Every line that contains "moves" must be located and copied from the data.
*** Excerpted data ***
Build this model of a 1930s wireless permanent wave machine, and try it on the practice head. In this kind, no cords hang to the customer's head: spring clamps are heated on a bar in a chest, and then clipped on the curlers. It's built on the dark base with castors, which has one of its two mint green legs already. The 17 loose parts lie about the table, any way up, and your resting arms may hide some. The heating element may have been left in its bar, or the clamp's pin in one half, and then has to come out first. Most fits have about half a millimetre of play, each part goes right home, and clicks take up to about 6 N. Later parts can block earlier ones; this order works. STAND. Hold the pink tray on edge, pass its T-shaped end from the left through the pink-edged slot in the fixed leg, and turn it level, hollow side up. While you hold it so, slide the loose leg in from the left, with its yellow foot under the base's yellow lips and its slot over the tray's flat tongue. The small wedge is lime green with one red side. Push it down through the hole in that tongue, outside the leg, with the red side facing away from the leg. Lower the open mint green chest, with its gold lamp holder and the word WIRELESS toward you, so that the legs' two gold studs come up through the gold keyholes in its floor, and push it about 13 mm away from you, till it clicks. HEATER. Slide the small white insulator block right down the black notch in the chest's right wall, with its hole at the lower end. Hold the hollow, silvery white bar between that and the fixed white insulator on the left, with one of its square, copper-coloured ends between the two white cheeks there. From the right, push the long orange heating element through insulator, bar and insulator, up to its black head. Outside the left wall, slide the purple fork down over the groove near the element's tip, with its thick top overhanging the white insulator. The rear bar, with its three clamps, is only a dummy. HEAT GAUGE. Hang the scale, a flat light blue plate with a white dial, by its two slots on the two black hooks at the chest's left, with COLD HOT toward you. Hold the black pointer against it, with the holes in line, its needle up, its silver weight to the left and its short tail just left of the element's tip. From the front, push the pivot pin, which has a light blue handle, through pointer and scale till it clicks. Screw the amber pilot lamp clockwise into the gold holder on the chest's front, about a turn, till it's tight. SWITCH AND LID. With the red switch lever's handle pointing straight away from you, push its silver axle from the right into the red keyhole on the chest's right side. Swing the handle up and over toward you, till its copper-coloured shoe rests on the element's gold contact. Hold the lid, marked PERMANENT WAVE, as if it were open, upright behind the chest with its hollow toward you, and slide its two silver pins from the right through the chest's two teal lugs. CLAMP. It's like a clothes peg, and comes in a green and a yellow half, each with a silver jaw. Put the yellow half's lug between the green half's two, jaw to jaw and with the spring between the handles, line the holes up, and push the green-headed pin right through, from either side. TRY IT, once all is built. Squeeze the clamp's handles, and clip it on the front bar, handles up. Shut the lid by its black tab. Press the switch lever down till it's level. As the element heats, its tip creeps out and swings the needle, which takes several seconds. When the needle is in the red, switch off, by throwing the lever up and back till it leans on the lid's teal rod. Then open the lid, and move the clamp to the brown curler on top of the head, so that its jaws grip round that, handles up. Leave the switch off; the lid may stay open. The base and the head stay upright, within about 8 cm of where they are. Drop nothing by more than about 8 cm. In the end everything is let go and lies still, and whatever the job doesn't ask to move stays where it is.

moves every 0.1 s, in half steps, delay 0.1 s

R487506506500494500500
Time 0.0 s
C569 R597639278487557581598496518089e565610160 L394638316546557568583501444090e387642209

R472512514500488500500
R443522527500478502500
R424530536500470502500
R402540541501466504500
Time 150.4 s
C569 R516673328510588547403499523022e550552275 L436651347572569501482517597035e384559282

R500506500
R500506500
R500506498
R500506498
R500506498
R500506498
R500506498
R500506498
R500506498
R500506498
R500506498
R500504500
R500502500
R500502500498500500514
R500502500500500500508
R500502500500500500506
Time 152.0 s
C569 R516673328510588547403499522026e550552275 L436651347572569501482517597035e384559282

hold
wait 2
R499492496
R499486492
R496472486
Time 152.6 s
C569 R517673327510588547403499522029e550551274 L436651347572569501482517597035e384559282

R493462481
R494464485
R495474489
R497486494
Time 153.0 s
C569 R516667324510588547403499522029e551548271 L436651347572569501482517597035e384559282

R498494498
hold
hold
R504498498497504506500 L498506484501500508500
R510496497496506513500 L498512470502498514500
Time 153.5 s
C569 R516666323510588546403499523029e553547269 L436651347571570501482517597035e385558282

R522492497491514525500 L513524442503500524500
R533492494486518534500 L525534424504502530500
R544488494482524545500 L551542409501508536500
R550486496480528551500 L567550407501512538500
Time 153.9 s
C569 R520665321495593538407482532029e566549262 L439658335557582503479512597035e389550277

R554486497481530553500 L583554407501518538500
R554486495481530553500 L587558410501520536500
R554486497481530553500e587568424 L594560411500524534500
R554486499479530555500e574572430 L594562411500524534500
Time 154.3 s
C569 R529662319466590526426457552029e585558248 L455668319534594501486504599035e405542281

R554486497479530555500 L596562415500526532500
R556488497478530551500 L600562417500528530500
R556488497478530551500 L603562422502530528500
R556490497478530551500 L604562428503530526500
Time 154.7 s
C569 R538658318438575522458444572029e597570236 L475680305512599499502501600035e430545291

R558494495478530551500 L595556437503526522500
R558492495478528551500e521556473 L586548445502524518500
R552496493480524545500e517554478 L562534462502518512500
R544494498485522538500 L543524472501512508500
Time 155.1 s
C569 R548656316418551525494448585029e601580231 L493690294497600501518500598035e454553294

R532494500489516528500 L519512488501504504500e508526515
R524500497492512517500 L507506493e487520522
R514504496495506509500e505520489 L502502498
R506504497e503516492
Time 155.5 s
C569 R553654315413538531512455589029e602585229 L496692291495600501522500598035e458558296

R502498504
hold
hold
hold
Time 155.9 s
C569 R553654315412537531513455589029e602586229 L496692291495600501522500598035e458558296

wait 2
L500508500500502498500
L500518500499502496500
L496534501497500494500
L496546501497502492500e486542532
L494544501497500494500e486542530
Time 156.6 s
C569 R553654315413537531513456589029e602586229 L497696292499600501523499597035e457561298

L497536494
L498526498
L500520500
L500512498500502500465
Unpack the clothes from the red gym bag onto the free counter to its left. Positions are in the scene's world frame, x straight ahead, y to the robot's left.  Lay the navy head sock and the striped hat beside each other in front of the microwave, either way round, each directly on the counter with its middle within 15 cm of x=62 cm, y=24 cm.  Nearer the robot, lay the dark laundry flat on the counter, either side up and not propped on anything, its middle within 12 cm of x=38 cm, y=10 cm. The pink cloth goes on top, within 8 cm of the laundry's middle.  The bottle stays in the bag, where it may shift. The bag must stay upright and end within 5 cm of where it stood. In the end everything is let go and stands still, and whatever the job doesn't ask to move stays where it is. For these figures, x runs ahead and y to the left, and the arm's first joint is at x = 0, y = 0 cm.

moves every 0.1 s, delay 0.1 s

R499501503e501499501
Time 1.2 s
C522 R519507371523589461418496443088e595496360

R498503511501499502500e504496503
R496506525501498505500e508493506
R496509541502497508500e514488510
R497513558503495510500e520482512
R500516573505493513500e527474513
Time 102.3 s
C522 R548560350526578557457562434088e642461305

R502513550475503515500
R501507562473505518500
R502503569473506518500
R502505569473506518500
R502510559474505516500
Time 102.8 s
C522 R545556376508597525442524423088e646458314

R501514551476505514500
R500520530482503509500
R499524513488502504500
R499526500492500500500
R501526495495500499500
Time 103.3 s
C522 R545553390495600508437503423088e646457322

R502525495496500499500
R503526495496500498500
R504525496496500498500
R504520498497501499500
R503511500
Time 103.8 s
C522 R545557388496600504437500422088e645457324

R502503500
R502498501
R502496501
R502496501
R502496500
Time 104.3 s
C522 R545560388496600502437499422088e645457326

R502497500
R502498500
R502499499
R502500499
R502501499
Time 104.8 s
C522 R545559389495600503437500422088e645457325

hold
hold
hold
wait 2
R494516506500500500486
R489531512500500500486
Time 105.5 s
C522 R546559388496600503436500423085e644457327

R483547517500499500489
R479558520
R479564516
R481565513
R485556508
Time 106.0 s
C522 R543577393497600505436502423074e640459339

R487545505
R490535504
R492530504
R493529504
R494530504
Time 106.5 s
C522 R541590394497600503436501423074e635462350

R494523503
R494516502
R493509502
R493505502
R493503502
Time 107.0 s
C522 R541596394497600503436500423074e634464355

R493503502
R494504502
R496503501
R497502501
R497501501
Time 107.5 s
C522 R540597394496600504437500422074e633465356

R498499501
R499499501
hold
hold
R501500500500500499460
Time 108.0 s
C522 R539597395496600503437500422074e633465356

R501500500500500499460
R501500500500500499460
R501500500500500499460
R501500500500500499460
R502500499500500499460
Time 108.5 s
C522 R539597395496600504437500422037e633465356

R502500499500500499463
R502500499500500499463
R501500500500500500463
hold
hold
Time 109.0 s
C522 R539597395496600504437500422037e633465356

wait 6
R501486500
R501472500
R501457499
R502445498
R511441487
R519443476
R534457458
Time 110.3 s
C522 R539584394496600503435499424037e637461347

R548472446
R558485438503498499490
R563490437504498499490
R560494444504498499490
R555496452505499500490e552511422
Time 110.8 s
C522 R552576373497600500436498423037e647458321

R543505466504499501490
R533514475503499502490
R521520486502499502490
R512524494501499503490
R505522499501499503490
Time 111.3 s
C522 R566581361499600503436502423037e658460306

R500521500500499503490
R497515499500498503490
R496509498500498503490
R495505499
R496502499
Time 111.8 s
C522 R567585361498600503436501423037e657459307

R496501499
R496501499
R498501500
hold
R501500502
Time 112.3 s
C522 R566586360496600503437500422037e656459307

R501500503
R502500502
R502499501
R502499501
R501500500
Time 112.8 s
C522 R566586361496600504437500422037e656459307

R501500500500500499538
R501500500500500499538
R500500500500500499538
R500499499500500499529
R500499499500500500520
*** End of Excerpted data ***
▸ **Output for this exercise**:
moves every 0.1 s, in half steps, delay 0.1 s
moves every 0.1 s, delay 0.1 s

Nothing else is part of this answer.